Алька еще несколько минут побарабанила в безликую и равнодушную дверь, даже попыталась попинать ее ногами – все тщетно. Она снова заползла в свой угол, прижалась левой щекой, в которой все еще пульсировала боль, к холодному камню.

«У приговоренных бывает последнее желание, – вяло вспомнила она, – остается только это».

Закрыла глаза. И незаметно сползла в тяжелую, не приносящую никакого отдыха, дрему.

Но там было хорошо. Можно положить голову на колени маме, вдыхать запах ландышевых духов и слушать, слушать. Ты растешь такой красавицей, Алечка. Знаешь, мы с папой ни разу не пожалели, что оставили тебя у себя. Когда я нашла на пороге сверток, я перепугалась жутко. Думала, что двуликие подбросили ребенка. А ты оказалась самой обычной, здоровой девочкой.

«Как же ты ошибалась, мама».

Алька вскинулась, когда загрохотал отпираемый замок. Тело как будто макнули в прорубь, от ужаса забыла, как дышать. Неужели вот оно? Так рано? Ведь день в разгаре!

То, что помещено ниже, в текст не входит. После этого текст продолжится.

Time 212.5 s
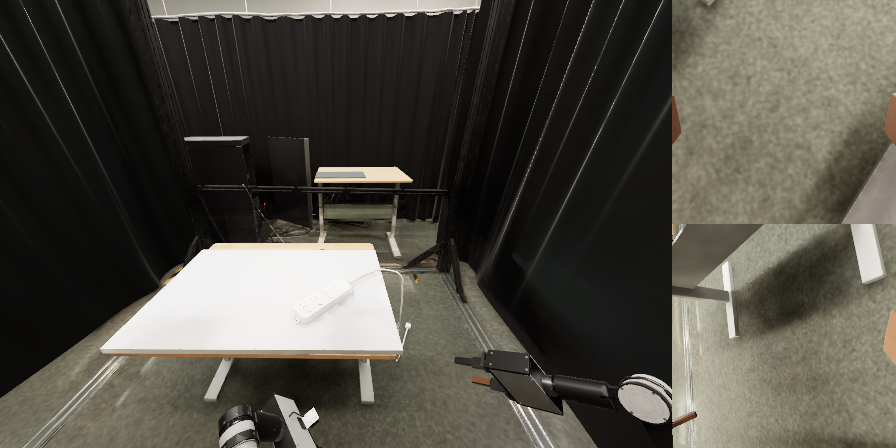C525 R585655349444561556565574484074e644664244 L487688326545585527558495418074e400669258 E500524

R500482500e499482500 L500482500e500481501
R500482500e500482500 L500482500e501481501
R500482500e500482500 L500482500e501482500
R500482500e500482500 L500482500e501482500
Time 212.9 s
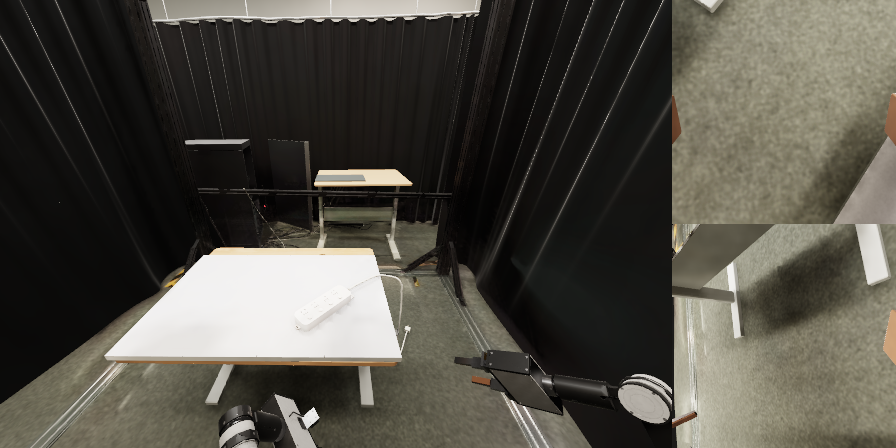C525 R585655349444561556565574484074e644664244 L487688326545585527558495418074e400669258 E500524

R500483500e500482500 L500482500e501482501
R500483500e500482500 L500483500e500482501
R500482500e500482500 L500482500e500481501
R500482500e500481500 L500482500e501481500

Она даже подняться не успела, как дверь лязгнула о стену, и в камеру ввалился тот самый охранник, который и волок ее сюда. По перекошенной роже было видно, что недоволен он происходящим, ой недоволен. Но почему? Что такого она сделала?

– Поднимайся, ты! – рявкнул злобно.

И, не дожидаясь ответа, в два шага пересек разделявшее их пространство, схватил Альку за шиворот и дернул вверх так, что внутри все екнуло.

– Давай шевелись, шевелись! – И тут же, подлив в голос яда, добавил: – Светлейший приор Надзора желает тебя видеть. Крагхи бы его побрали с его поучениями…

И тут в голове Альки наконец начала оформляться хоть какая-то мысль. Наверное, охранник так зол, потому что сейчас ему досталось от упомянутого приора. Но приор Эймс ведь умер, так говорили.

Чувствуя себя тряпочкой в крепкой руке, Алька кое-как успевала перебирать ногами. Мимо мелькали небеленые стены; потом сообразила, что ее снова притащили к кабинету судьи Роутона. Дверь была красивой, новой, с золоченой табличкой и контрастировала с серыми, затертыми до сального блеска стенами. Тут охранник остановился, метнул на Альку раздраженный взгляд и очень деликатно постучал.

– Позволите?

– Да, введите приговоренную, – глухо прозвучало в ответ.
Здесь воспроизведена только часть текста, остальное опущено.